APRIL: Government Shutdown
This fight set the tone for the remainder of the year. At the tail end of the last Congress, Republicans blocked a bipartisan effort to fund the government through the end of the fiscal year in September 2011. They'd made big gains and wanted an early bite at the apple in the new Congress. With government funding set to expire, House Republicans sought to make good on their pledge to cut $100 billion from domestic federal programs right away. In addition, they sought to attack the Obama administration's power to govern from the executive branch with scores of legislative riders meant to limit access to women's health centers, weaken environmental regulations and so on. The administration and Senate Dems sought to limit the damage -- but it wasn't easy.
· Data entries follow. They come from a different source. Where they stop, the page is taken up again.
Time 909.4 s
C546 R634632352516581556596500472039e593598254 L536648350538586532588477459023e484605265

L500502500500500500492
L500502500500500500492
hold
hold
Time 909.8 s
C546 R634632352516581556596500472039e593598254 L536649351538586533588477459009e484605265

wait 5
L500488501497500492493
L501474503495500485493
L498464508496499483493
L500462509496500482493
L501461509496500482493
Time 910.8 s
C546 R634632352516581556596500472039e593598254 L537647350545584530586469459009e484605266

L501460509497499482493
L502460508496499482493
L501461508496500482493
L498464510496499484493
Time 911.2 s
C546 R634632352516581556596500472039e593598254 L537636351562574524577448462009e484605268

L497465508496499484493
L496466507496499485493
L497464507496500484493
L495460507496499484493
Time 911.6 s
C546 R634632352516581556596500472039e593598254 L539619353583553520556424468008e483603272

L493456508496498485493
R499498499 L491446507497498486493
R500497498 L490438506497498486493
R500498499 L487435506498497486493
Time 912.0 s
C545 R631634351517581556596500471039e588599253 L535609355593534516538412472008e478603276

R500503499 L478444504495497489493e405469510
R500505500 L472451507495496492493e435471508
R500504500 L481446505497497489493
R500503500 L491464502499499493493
In negotiations that lasted until minutes before the government shutdown, Republicans locked in billions of dollars in budget cuts, and even a few riders, including one that reinstated a ban preventing the District of Columbia from spending local tax dollars on abortion services.
AUGUST: Debt Limit
This is where House Republicans overplayed their hand -- but also made, from a conservative point of view, the most substantive gains. Republicans held the country's borrowing authority hostage. They implicitly threatened to let the country default on its debt obligations unless Democrats agreed to massive cuts to federal programs over the course of a decade. For a time, the White House genuinely saw this as an opening to strike a fiscal "grand bargain" with House Speaker John Boehner. But in an early indication of the limited room Boehner's conference would give him to deal, those negotiations fell apart over the GOP's reluctance to increase taxes on the wealthy. So Democrats reverted again to a "contain the damage" strategy. The damage was pretty severe: $1 trillion in cuts to defense and domestic discretionary spending over the next year, enforced through statutory budget caps; a downgrade to the country's AAA rating by Standard & Poor's; and, because the Super Committee the debt deal created would ultimately fail, the prospect of another $1.2 trillion in across the board cuts to national security programs, Medicare providers, and other parts of the budget, which are set to kick in on January 1, 2013, unless Congress finds savings elsewhere.
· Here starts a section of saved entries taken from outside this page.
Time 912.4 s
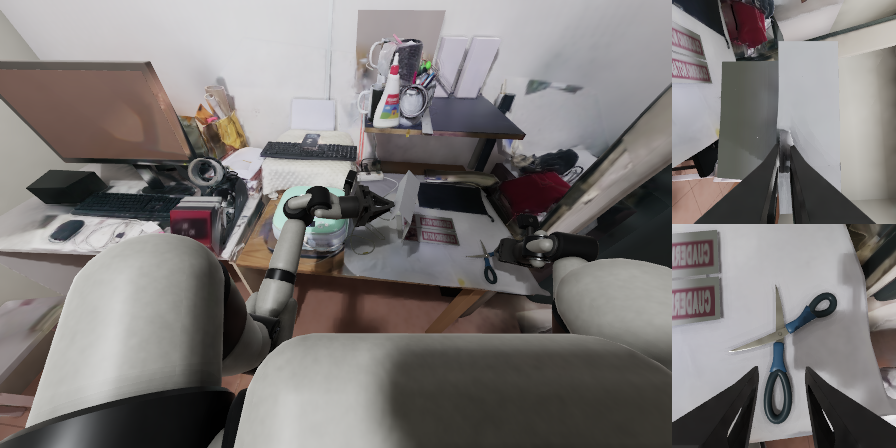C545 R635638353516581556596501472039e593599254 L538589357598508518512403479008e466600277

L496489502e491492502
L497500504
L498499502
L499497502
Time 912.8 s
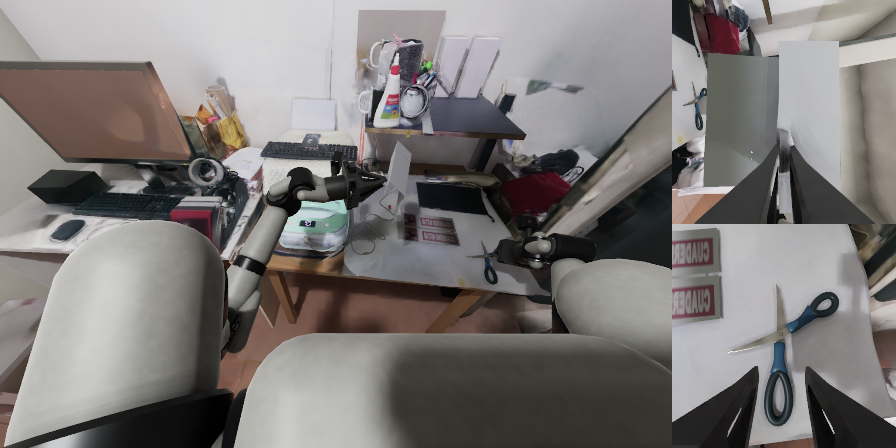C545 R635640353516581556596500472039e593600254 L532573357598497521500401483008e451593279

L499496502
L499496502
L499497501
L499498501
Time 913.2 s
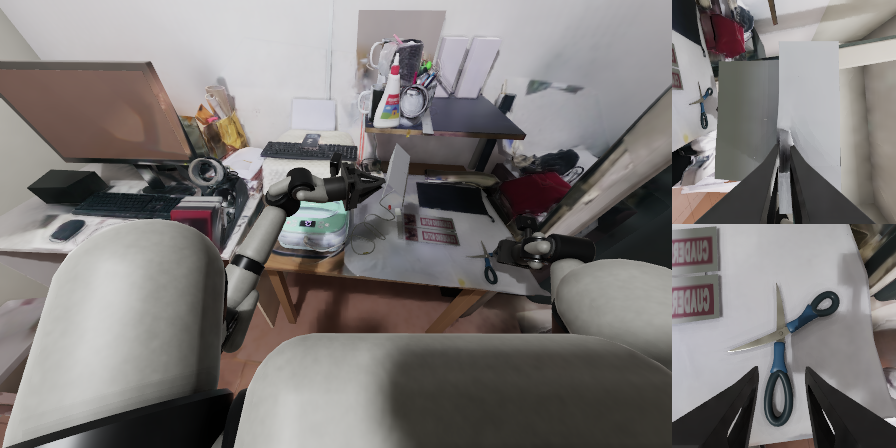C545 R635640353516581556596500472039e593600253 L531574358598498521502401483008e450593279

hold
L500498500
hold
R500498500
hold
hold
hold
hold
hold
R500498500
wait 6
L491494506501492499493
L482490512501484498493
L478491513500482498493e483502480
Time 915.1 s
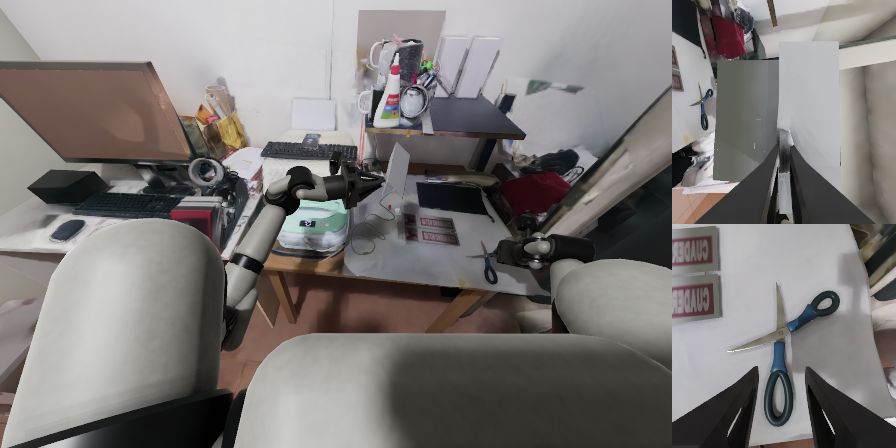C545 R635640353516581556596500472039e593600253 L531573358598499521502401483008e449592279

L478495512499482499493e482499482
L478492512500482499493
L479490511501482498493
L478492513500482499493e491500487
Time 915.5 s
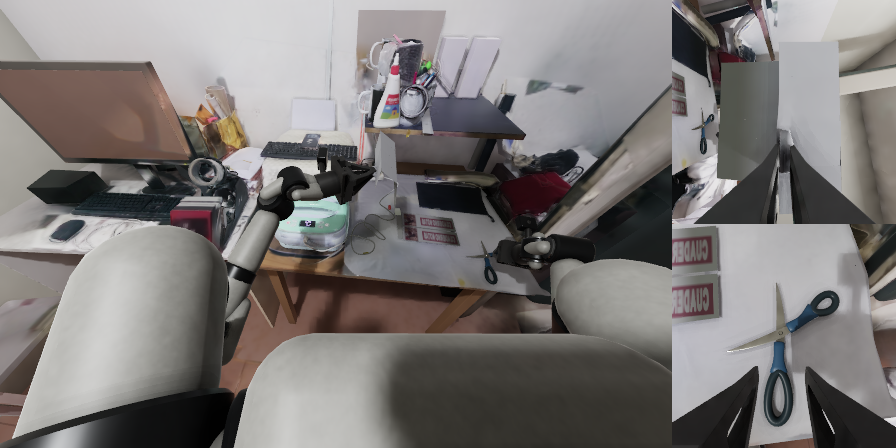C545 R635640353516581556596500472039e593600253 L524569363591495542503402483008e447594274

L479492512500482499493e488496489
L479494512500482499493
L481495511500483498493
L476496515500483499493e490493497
The good news for now is that the budget cuts are somewhat backloaded and won't become too severe until later in 2012 and 2013. In the meantime, the country's fiscal fate -- whether we're on a bumpy path toward unwinding the New Deal or toward shoring it up -- now hinges on the outcome of the 2012 elections. If a Republican beats President Obama, the GOP will continue to put the squeeze on government revenue and pursue a course of swapping out the automatic defense and Medicare provider cuts with cuts to other key support programs.
SEPTEMBER: Disaster Relief
The debt limit fight was a political disaster, and an embarrassment for Dems who found themselves outmaneuvered throughout. But it also marked the point at which they adopted a new, more confrontational strategy with the GOP. That manifested itself in a small skirmish over funding the government in the new fiscal year that began in October. Republicans attempted to use the expiration of government funds at the end of the fiscal year as leverage to force Democrats to offset the cost of federal disaster relief with cuts to a successful hybrid vehicle incentive program. Indeed, House Republicans they tried to jam Senate Dems and skip town. In the end, Democrats refused to budge, FEMA managed to squeak by with the disaster relief funds it had, and a shutdown was again averted.
NOVEMBER: Super Committee
The debt limit fight led to the creation of the Super Committee, and a whole new fight over reducing federal deficits. But this fight was completely different. With the threat of a debt default off the table, Democrats drew a line: no cuts to entitlement benefits until Republicans agreed to break the stranglehold anti-tax conservatives have on their party. That break never really happened, and so the 12-member panel failed. As a result, major across the board cuts to defense, Medicare providers and other programs are set to kick in on January 1, 2013, unless Congress comes up with something better. That's why the coming year and the presidential election are so high-stakes. They're all about the nation's priorities.
DECEMBER: Payroll Tax Cut
The GOP strategy of pushing negotiations to the brink of crisis finally caught up with them in the fight over extending the payroll tax cut, giving Democrats their most decisive victory of the year. Not only did Dems manage to turn the Republicans' reluctance to renew the 2011 payroll tax cut into a huge political liability, they reset the consensus entirely. And in the process they left the House GOP conference -- and the relationship between House and Senate Republicans -- in shambles. In the end, Congress renewed the payroll tax cut for two months, and both parties have committed to extending it through the end of 2012. But Republicans will have to do so on Democrats' terms. If they learned nothing from the last month, and try to pick another fight over payfors and unrelated riders, they risk a much more severe political embarrassment in the middle of primary season and, many observers have speculated, losing control of the House in 2013.